问题
I am trying to build a small bison grammar, but am having an issue with part of the definition. Functions can be called with any expression legal on the right side (expression_list in the grammar) as arguments.
The issue arises because on the left side, functions can be defined by assigning to them (an identifier followed by a list of identifiers - assignment_expression and identifier_list in the grammar)
My question is how I can eliminate the ambiguity in my grammar, since the statements legal on the left side are a subset of those legal on the right.
The grammar is written in bison (v. 2.4.1)
The output from the command was:
2 shift/reduce, 2 reduce/reduce
warning: rule useless in parser due to conflicts: assignment_expression: IDENTIFIER LPAREN RPAREN
Here is the complete grammar:
expression:
assignment_expression
| expression DECORATOR IDENTIFIER
value:
IDENTIFIER
| HEX
| BIN
| OCT
| SCI
| FLOAT
| INT
;
constant_expression:
value
| LPAREN constant_expression RPAREN
| constant_expression OR constant_expression
| constant_expression XOR constant_expression
| constant_expression AND constant_expression
| constant_expression LSHIFT constant_expression
| constant_expression RSHIFT constant_expression
| constant_expression PLUS constant_expression
| constant_expression MINUS constant_expression
| constant_expression MUL constant_expression
| constant_expression DIV constant_expression
| constant_expression MOD constant_expression
| constant_expression POW constant_expression
| constant_expression FACTORIAL
| NOT constant_expression
| IDENTIFIER LPAREN RPAREN
| IDENTIFIER LPAREN constant_expression RPAREN
| IDENTIFIER LPAREN expression_list RPAREN
;
expression_list:
constant_expression COMMA constant_expression
| expression_list COMMA constant_expression
;
assignment_expression:
constant_expression
| IDENTIFIER EQUAL assignment_expression
| IDENTIFIER LPAREN RPAREN
| IDENTIFIER LPAREN IDENTIFIER RPAREN
| IDENTIFIER LPAREN identifier_list RPAREN
;
identifier_list:
IDENTIFIER COMMA IDENTIFIER
| identifier_list COMMA IDENTIFIER
;
Here are the relevant sections of bison's output from verbose mode (-v):
State 34 conflicts: 2 shift/reduce
State 35 conflicts: 2 reduce/reduce
state 34
3 value: IDENTIFIER .
25 constant_expression: IDENTIFIER . LPAREN RPAREN
26 | IDENTIFIER . LPAREN constant_expression RPAREN
27 | IDENTIFIER . LPAREN expression_list RPAREN
33 assignment_expression: IDENTIFIER LPAREN IDENTIFIER . RPAREN
35 identifier_list: IDENTIFIER . COMMA IDENTIFIER
COMMA shift, and go to state 53
LPAREN shift, and go to state 39
RPAREN shift, and go to state 54
COMMA [reduce using rule 3 (value)]
RPAREN [reduce using rule 3 (value)]
$default reduce using rule 3 (value)
state 35
25 constant_expression: IDENTIFIER LPAREN RPAREN .

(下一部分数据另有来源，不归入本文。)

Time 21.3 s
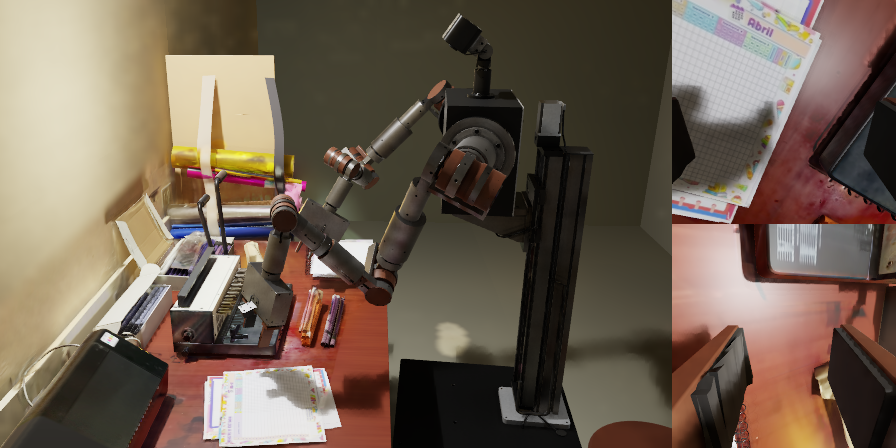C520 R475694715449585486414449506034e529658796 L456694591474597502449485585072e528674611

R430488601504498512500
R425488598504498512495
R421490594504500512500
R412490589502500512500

32 assignment_expression: IDENTIFIER LPAREN RPAREN .
$end reduce using rule 25 (constant_expression)
$end [reduce using rule 32 (assignment_expression)]

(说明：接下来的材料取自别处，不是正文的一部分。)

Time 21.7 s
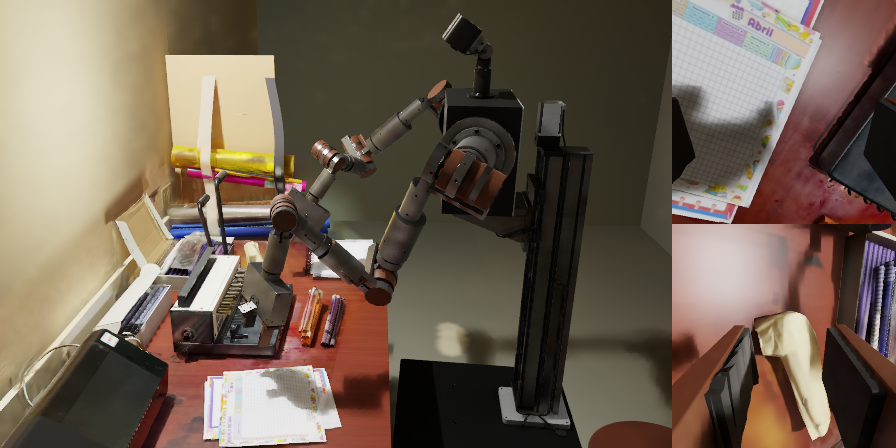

DECORATOR reduce using rule 25 (constant_expression)
DECORATOR [reduce using rule 32 (assignment_expression)]
$default reduce using rule 25 (constant_expression)
As per request here is a minimal grammar with the issue:
assignment_expression:
constant_expression
| IDENTIFIER LPAREN identifier_list RPAREN
;
value:
IDENTIFIER
| INT
;
constant_expression:
value
| IDENTIFIER LPAREN expression_list RPAREN
;
expression_list:
constant_expression COMMA constant_expression
| expression_list COMMA constant_expression
;
identifier_list:
IDENTIFIER COMMA IDENTIFIER
| identifier_list COMMA IDENTIFIER
;
回答1:
Your text and your grammar don't quite line up. Or maybe I'm not understanding your text correctly. You say:
on the left side, functions can be defined by assigning to them (an identifier followed by a list of identifiers - assignment_expression and identifier_list in the grammar)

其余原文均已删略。